Recently floated Sirius has now decided to focus on the acquisition of Nigerian oil assets with a target minimum recoverable reserves of 20 million bbls and has identified several attractive opportunities with valid licences held by a number of oil majors in relation to potential marginal oil field opportunities in Nigeria.
Has appointed Andrew Hockey as a non-executive director. Andrew Hockey is currently General Manager of Joint Ventures and New Business at Fairfield Energy.

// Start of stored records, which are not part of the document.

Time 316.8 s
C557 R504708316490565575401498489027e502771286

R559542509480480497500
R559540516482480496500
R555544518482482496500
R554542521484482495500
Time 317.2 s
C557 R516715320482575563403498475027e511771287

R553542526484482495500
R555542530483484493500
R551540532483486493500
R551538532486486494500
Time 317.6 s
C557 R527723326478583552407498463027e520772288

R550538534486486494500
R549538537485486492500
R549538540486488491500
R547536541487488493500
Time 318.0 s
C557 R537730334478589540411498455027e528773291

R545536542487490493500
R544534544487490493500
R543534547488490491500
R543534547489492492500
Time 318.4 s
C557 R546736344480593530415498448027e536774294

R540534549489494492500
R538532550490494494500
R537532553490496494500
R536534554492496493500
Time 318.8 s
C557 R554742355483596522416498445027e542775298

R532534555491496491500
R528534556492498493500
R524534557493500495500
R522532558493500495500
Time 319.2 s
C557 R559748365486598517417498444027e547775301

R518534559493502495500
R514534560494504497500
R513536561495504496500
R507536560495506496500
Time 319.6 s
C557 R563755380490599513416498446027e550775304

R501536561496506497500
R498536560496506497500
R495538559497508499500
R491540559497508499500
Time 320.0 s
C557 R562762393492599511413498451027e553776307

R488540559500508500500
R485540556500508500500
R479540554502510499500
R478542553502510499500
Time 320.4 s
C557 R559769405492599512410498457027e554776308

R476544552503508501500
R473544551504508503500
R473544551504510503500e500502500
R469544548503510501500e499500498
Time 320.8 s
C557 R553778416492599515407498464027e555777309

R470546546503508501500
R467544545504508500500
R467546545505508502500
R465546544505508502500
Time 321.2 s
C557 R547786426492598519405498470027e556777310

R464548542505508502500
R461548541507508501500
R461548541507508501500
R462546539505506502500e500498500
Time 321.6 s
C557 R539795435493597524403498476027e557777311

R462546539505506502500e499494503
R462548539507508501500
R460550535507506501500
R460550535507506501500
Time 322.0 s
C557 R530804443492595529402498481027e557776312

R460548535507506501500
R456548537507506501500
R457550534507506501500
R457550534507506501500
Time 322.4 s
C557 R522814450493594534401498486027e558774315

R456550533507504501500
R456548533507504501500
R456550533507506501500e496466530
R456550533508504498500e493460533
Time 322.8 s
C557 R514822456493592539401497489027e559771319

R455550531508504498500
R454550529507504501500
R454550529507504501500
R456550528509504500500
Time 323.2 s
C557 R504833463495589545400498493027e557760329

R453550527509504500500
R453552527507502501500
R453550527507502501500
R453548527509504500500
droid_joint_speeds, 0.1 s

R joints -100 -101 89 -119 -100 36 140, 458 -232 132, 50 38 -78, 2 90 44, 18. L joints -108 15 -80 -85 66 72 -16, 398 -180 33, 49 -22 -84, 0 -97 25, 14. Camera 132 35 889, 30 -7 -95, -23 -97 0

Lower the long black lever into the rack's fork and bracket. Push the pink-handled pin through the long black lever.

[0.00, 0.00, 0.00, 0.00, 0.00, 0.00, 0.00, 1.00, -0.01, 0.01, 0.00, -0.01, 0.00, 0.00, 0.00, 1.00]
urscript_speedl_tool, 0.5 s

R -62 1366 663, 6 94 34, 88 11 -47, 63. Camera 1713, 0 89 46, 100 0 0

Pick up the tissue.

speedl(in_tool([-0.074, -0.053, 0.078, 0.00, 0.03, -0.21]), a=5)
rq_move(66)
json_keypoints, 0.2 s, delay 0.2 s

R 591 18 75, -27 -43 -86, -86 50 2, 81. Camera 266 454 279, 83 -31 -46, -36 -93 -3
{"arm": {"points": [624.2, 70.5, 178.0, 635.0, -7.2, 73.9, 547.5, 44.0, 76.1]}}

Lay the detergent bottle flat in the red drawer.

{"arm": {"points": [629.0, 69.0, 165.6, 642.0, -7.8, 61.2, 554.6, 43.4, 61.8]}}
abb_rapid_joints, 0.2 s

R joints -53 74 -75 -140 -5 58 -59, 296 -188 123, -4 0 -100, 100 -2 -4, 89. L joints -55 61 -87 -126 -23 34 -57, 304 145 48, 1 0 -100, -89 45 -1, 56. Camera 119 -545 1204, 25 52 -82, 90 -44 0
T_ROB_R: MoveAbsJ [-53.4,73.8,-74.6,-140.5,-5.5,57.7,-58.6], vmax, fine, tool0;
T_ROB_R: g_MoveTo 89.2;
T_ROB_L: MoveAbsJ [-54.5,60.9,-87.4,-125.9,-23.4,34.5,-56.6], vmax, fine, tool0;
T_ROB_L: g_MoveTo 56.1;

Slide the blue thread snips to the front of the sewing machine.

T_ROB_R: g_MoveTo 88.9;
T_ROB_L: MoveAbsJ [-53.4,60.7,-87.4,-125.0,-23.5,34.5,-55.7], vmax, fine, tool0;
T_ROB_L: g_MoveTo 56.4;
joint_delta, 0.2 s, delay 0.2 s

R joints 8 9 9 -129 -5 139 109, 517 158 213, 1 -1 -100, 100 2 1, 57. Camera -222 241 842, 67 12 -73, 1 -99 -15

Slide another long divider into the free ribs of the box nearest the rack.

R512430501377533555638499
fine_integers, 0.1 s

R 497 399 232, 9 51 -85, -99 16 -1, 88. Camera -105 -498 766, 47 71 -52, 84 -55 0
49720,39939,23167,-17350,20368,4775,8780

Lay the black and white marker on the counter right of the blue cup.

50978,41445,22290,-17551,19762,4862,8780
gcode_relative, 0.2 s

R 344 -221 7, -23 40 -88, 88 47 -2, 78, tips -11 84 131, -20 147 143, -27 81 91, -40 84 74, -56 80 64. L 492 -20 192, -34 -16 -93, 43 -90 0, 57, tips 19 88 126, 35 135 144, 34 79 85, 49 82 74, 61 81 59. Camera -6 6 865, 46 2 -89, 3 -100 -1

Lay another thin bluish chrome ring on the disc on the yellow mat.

Failed to woe investors with their eagerly awaited evaluation of the Bentley Field.The developer of heavy oil assets in the UK North Sea, announced the results of an evaluation of the Company’s oil and gas properties in which it holds an interest, pursuant to which “reserves” have been assigned. The Company, holds a 100% working interest in Block 9/3b, which contains the Bentley field and a 100% working interest in Blocks 9/3c and 9/3d (both adjacent to the Field). These Blocks are located in the North Sea in the United Kingdom (collectively, the “Company’s Assets”). The Company has recently drilled and tested the 9/3b-6 and 6Z wells in the northern part of the Field, which demonstrated commercial flow rates and, on this basis, XER commissioned TRACS International Consultancy Ltd an independent qualified reserves auditor, to prepare an independent audit of reserves and resources for the Company’s Assets. That audit by TRACS is set out in the Reserves Assessment Report dated 9 May 2011 and effective 30 April 2011, prepared using guidelines outlined in the Canadian Oil and Gas Evaluation Handbook and in accordance with National Instrument 51-101 – Standards of Disclosure for Oil and Gas Activities. This assignment of reserves to the Field is a key milestone to enable the Field to be developed, commencing with the First Stage Production currently being planned by the Company in the Core Area . The Company intends to submit the Field Development Plan for the FSP to DECC shortly.